The ticket price is deceiving – no surprise there
Most airlines wouldn’t launch a new initiative that isn’t also fiscally responsible — and Norwegian Air is no different. The advertised $69 fee is for a one-way ticket only, according to Kjos and reported by NBC News. However, that’s less than half the story since round-trip tickets under the new pricing scheme would amount to $300. Round-trip fares for the same route currently average around $500 with the airline.
While Norwegian Air ranks favorably in the AirHelp Score, a ranking of airlines worldwide, it’s still a low-budget airline whose policies pass on heavy fees to passengers.
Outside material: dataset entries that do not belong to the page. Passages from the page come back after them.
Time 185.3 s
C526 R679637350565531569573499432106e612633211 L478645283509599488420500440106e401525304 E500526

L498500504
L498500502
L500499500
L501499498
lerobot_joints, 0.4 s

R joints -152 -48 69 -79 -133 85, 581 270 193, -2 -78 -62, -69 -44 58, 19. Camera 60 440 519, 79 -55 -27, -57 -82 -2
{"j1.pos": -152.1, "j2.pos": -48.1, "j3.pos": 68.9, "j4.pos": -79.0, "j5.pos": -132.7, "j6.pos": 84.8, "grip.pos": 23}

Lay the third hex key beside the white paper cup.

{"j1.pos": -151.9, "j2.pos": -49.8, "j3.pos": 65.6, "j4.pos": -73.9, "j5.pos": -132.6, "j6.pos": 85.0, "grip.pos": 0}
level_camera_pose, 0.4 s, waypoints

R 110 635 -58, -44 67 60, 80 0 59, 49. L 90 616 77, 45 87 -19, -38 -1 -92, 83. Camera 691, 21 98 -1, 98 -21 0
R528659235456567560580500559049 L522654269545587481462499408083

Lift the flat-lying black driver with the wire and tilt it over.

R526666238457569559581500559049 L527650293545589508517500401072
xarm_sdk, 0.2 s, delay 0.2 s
Fees include $50 for checked luggage and there are additional surcharges for refreshments, window seats and more.
A few bumps in the Norwegian Air
Likewise, low-cost, transatlantic tickets are only feasible to the airline when the destination airports have low fees and little to no current international service. Norwegian Air has one of the newest fleets in the world, allowing it to manage low-ball ticket prices, and the U.S. Department of Transportation has extended the deadline for the airline to submit applications for flight permits. The lesser-known airports aren’t as easily accessible to major metropolitan areas, again adding more costs to the passenger in the form of ground transportation.
For instance, Norwegian Air is vetting New York’s Westchester County Airport, Connecticut’s Bradley International Airport and Boston Logan International Airport for flights to Norway, Sweden, Denmark, Germany, Spain and the UK. However, ground transportation costs to the New York-based airports could total $70 one-way — more than double the initial cost of the airfare ticket.
See how the airlines rank against each other in the AirHelp Score
By comparison, Norwegian Air’s competitors have run deals in the past that are comparable to their proposed structure. Air Canada offered EU-U.S. flights for as low as $211 and Iceland’s low-cost airline, WOW air has sold tickets for around $150, according to Mashable.
Don’t hold your breath for Norwegian’s new Boeing 737 MAX 8
Nevertheless, the move is part of a larger play to cut out a piece of the transatlantic pie currently dominated by traditional airline carriers.
However, all grand plans are contingent on the fulfillment of new aircraft — the new Boeing 737 MAX 8 — because they are smaller than most transatlantic planes and are better suited for smaller airports.
Thomas Ramdahl, Norwegian Air’s chief commercial officer, said he expects the fleet of 100 planes to be delivered in Q3 2017, but representatives from Boeing said the planes could be finished as early as March 2017, according to Business Insider.
Problem is … the planes are still nowhere in sight and no definitive date of arrival has been announced.
Too many variables are still floating around before Norwegian Air’s plan can come to fruition anytime soon. The good news is the more carriers offering low-price tickets across the Atlantic, the better for the traveler at the end of the day.